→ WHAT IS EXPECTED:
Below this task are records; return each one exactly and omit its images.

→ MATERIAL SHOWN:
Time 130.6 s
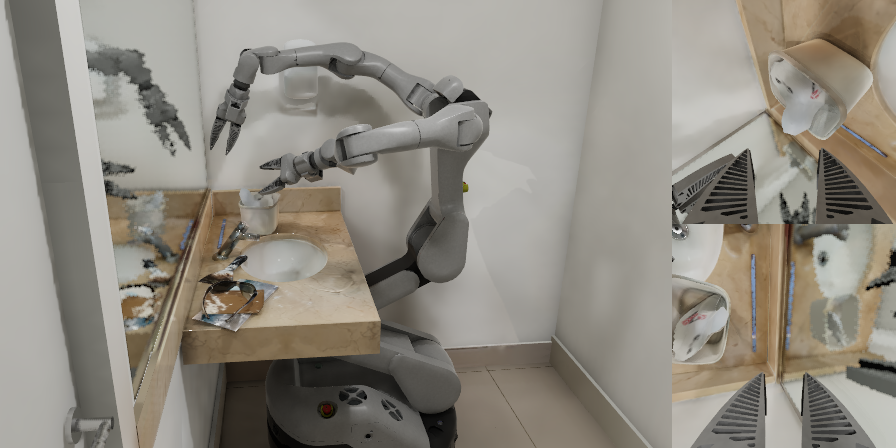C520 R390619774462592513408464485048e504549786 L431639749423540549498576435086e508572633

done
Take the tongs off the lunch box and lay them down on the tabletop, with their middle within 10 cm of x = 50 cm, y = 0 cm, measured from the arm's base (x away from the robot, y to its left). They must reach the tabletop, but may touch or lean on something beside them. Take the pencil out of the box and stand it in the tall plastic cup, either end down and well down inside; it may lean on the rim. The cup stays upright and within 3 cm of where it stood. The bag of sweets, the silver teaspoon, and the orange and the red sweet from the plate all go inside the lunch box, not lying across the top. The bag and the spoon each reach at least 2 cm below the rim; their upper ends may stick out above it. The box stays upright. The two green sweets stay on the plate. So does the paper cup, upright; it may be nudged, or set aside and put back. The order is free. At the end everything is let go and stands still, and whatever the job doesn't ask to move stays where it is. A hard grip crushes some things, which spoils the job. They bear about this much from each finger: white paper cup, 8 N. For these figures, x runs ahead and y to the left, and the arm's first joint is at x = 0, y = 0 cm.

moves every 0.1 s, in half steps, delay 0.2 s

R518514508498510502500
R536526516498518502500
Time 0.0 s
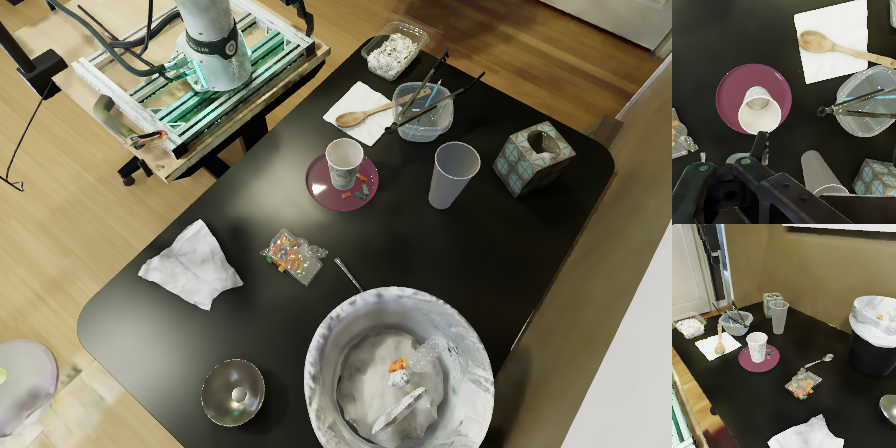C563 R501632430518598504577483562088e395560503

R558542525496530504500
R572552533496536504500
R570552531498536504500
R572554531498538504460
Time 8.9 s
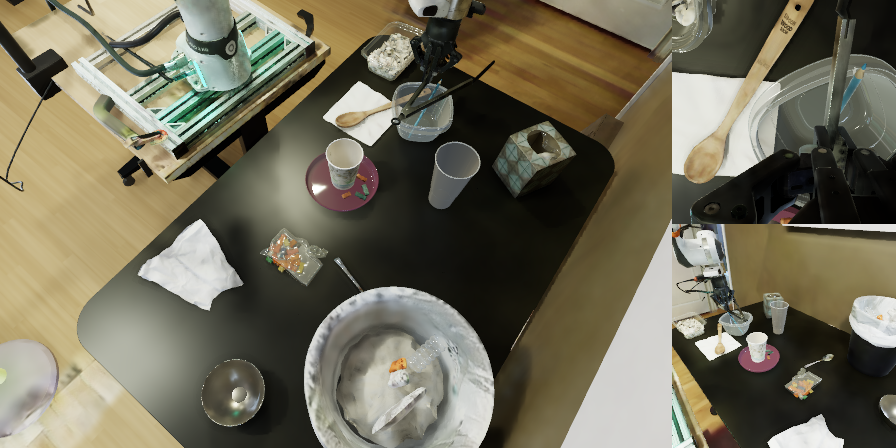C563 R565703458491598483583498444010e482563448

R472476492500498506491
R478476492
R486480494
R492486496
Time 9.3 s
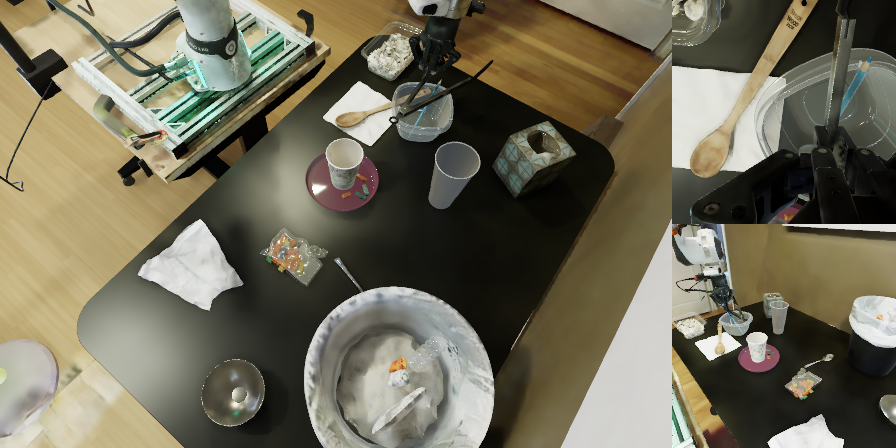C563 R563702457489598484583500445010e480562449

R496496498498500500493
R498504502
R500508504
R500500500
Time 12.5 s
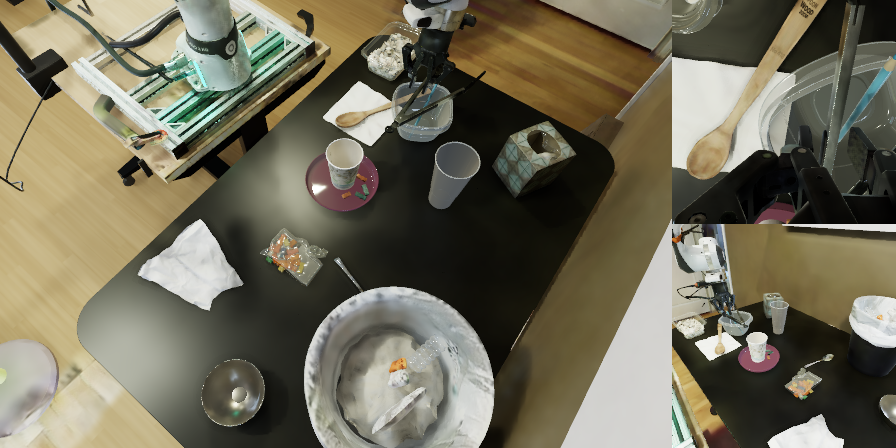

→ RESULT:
Time 130.6 s
C520 R390619774462592513408464485048e504549786 L431639749423540549498576435086e508572633

done
Take the tongs off the lunch box and lay them down on the tabletop, with their middle within 10 cm of x = 50 cm, y = 0 cm, measured from the arm's base (x away from the robot, y to its left). They must reach the tabletop, but may touch or lean on something beside them. Take the pencil out of the box and stand it in the tall plastic cup, either end down and well down inside; it may lean on the rim. The cup stays upright and within 3 cm of where it stood. The bag of sweets, the silver teaspoon, and the orange and the red sweet from the plate all go inside the lunch box, not lying across the top. The bag and the spoon each reach at least 2 cm below the rim; their upper ends may stick out above it. The box stays upright. The two green sweets stay on the plate. So does the paper cup, upright; it may be nudged, or set aside and put back. The order is free. At the end everything is let go and stands still, and whatever the job doesn't ask to move stays where it is. A hard grip crushes some things, which spoils the job. They bear about this much from each finger: white paper cup, 8 N. For these figures, x runs ahead and y to the left, and the arm's first joint is at x = 0, y = 0 cm.

moves every 0.1 s, in half steps, delay 0.2 s

R518514508498510502500
R536526516498518502500
Time 0.0 s
C563 R501632430518598504577483562088e395560503

R558542525496530504500
R572552533496536504500
R570552531498536504500
R572554531498538504460
Time 8.9 s
C563 R565703458491598483583498444010e482563448

R472476492500498506491
R478476492
R486480494
R492486496
Time 9.3 s
C563 R563702457489598484583500445010e480562449

R496496498498500500493
R498504502
R500508504
R500500500
Time 12.5 s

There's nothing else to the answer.